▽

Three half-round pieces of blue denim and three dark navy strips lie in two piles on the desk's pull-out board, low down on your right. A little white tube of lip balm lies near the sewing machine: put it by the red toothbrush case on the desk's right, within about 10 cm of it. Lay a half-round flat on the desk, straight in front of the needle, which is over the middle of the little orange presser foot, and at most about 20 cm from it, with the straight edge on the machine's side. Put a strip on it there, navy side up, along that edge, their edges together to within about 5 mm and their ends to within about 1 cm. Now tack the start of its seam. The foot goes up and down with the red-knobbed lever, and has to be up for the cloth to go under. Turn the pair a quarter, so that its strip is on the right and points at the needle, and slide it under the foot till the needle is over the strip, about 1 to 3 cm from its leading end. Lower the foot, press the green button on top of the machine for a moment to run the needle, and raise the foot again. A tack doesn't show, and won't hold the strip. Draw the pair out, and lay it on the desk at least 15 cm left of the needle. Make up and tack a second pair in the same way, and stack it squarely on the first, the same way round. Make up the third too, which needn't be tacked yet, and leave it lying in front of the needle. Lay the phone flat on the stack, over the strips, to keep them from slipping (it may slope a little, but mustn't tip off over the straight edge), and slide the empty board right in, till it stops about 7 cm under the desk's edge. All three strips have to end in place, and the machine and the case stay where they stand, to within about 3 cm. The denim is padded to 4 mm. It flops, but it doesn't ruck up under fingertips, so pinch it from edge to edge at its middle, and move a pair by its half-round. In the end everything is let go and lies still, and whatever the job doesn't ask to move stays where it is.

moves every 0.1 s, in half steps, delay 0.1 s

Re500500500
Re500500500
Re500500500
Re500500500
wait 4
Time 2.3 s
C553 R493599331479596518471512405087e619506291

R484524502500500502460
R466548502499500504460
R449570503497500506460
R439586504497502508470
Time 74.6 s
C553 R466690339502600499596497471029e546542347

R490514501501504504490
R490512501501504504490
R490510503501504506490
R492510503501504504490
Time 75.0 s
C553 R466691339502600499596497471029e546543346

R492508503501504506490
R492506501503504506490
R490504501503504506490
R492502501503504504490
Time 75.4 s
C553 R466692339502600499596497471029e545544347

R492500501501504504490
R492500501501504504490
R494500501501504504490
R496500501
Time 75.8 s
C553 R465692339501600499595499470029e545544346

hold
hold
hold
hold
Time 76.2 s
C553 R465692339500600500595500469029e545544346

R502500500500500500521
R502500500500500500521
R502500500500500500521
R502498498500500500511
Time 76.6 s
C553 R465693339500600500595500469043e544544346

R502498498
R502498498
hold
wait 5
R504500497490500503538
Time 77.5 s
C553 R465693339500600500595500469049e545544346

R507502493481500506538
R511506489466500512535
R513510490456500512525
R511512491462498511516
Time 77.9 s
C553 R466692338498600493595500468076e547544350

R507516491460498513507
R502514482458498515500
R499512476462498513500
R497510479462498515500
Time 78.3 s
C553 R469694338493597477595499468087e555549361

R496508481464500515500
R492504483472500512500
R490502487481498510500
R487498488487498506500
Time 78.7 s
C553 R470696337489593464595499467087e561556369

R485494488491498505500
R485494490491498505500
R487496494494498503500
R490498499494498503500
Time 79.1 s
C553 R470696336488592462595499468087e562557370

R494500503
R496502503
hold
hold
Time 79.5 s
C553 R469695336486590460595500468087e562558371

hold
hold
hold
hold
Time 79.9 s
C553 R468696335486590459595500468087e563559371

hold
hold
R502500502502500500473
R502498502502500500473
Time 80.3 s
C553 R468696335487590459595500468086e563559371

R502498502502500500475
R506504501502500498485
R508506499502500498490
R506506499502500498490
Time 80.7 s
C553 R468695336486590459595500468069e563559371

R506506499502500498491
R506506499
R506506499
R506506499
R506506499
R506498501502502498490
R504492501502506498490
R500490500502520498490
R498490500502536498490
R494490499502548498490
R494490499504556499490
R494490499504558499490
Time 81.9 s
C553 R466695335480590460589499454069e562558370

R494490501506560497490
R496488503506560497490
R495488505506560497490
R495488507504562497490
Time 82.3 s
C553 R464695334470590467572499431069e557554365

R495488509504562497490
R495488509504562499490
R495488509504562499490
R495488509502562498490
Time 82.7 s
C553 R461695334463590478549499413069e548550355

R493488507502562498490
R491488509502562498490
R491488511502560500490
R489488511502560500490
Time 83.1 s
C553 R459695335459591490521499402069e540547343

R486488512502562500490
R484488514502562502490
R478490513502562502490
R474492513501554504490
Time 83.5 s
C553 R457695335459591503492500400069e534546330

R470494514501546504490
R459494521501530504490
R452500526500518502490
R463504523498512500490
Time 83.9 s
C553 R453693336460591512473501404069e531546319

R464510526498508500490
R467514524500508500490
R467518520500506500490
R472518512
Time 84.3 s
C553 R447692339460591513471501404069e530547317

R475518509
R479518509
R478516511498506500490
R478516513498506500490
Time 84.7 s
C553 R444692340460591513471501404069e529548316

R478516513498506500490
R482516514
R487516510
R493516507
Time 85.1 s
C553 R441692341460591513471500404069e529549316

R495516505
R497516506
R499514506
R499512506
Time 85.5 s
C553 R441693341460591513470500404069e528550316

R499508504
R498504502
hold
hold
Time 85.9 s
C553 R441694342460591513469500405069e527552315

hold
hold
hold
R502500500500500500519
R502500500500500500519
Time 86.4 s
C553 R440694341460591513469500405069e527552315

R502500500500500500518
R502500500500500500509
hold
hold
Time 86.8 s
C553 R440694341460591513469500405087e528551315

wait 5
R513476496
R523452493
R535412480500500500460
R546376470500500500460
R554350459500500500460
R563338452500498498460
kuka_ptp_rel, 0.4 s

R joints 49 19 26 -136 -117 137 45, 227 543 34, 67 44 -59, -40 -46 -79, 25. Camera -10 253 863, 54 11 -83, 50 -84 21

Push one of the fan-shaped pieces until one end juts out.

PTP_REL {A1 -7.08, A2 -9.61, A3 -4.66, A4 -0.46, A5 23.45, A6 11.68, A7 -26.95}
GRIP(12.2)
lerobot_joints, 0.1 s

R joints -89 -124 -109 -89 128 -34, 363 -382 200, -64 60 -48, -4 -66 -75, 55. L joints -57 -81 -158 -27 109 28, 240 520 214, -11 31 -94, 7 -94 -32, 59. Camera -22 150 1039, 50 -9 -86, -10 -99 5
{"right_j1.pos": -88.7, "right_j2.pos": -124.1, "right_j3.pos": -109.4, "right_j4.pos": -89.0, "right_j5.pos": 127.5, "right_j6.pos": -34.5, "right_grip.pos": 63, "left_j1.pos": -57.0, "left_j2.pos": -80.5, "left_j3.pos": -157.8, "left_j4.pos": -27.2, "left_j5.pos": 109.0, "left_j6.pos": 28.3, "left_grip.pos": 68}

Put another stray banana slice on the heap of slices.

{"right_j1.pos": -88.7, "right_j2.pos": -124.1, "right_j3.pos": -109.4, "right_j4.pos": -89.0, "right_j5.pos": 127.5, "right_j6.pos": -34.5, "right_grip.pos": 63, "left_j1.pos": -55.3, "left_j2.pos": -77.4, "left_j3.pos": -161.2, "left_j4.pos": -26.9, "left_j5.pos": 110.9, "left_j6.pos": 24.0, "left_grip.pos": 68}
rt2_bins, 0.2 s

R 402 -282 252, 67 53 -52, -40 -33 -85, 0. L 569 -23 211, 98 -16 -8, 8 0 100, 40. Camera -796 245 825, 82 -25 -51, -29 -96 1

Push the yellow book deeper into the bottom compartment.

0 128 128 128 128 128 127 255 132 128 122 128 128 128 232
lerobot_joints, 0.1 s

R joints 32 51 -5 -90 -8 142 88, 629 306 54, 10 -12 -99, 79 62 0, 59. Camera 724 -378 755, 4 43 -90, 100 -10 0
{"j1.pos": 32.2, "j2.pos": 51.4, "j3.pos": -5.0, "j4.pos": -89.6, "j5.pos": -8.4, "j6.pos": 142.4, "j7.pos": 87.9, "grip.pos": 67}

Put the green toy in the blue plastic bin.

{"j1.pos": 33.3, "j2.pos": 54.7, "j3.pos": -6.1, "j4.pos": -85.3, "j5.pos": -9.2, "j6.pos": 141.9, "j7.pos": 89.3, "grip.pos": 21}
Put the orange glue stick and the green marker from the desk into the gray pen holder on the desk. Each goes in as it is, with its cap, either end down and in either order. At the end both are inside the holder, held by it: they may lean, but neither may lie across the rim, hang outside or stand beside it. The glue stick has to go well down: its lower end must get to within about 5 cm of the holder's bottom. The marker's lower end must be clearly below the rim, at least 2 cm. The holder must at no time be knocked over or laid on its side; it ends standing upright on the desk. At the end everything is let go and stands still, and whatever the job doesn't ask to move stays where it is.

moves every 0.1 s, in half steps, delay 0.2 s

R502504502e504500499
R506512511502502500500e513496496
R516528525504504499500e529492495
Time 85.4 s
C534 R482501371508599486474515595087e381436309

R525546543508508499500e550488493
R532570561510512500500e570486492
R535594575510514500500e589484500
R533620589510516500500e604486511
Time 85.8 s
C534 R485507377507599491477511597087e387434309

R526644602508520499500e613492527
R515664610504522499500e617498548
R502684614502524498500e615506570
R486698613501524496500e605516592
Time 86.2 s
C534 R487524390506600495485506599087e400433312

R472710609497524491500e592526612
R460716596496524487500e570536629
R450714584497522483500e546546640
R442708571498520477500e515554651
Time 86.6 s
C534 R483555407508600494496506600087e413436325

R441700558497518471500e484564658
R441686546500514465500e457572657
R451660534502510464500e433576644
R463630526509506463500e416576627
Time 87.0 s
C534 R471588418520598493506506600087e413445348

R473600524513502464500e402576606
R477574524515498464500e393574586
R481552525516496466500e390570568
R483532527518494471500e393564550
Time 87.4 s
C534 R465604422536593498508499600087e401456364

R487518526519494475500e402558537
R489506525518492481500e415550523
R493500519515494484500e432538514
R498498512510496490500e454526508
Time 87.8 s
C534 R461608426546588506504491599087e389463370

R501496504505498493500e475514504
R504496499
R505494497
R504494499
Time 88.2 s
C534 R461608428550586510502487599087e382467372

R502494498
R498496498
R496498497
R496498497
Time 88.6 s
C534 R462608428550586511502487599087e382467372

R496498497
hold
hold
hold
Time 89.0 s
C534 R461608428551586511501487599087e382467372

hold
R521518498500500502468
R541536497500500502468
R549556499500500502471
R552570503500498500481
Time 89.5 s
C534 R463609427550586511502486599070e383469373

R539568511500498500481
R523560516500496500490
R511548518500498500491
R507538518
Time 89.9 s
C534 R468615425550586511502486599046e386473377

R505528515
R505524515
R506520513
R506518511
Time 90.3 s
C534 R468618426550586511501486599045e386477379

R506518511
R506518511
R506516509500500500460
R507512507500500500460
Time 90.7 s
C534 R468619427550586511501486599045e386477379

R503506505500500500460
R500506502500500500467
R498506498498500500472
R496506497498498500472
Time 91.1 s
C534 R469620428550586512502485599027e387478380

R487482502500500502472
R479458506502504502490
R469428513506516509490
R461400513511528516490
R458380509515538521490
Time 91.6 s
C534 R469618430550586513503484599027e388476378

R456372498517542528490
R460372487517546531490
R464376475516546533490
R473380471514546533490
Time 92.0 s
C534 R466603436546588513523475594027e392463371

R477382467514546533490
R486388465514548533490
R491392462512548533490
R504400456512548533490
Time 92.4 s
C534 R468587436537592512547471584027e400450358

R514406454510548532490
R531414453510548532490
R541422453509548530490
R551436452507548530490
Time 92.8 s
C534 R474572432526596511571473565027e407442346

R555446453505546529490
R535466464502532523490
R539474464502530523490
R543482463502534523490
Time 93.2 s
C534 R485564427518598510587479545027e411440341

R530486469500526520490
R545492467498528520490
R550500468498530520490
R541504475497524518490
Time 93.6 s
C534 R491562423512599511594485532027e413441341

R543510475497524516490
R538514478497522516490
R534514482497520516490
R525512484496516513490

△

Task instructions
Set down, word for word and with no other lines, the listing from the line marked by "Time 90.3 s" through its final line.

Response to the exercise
Time 90.3 s
C534 R468618426550586511501486599045e386477379

R506518511
R506518511
R506516509500500500460
R507512507500500500460
Time 90.7 s
C534 R468619427550586511501486599045e386477379

R503506505500500500460
R500506502500500500467
R498506498498500500472
R496506497498498500472
Time 91.1 s
C534 R469620428550586512502485599027e387478380

R487482502500500502472
R479458506502504502490
R469428513506516509490
R461400513511528516490
R458380509515538521490
Time 91.6 s
C534 R469618430550586513503484599027e388476378

R456372498517542528490
R460372487517546531490
R464376475516546533490
R473380471514546533490
Time 92.0 s
C534 R466603436546588513523475594027e392463371

R477382467514546533490
R486388465514548533490
R491392462512548533490
R504400456512548533490
Time 92.4 s
C534 R468587436537592512547471584027e400450358

R514406454510548532490
R531414453510548532490
R541422453509548530490
R551436452507548530490
Time 92.8 s
C534 R474572432526596511571473565027e407442346

R555446453505546529490
R535466464502532523490
R539474464502530523490
R543482463502534523490
Time 93.2 s
C534 R485564427518598510587479545027e411440341

R530486469500526520490
R545492467498528520490
R550500468498530520490
R541504475497524518490
Time 93.6 s
C534 R491562423512599511594485532027e413441341

R543510475497524516490
R538514478497522516490
R534514482497520516490
R525512484496516513490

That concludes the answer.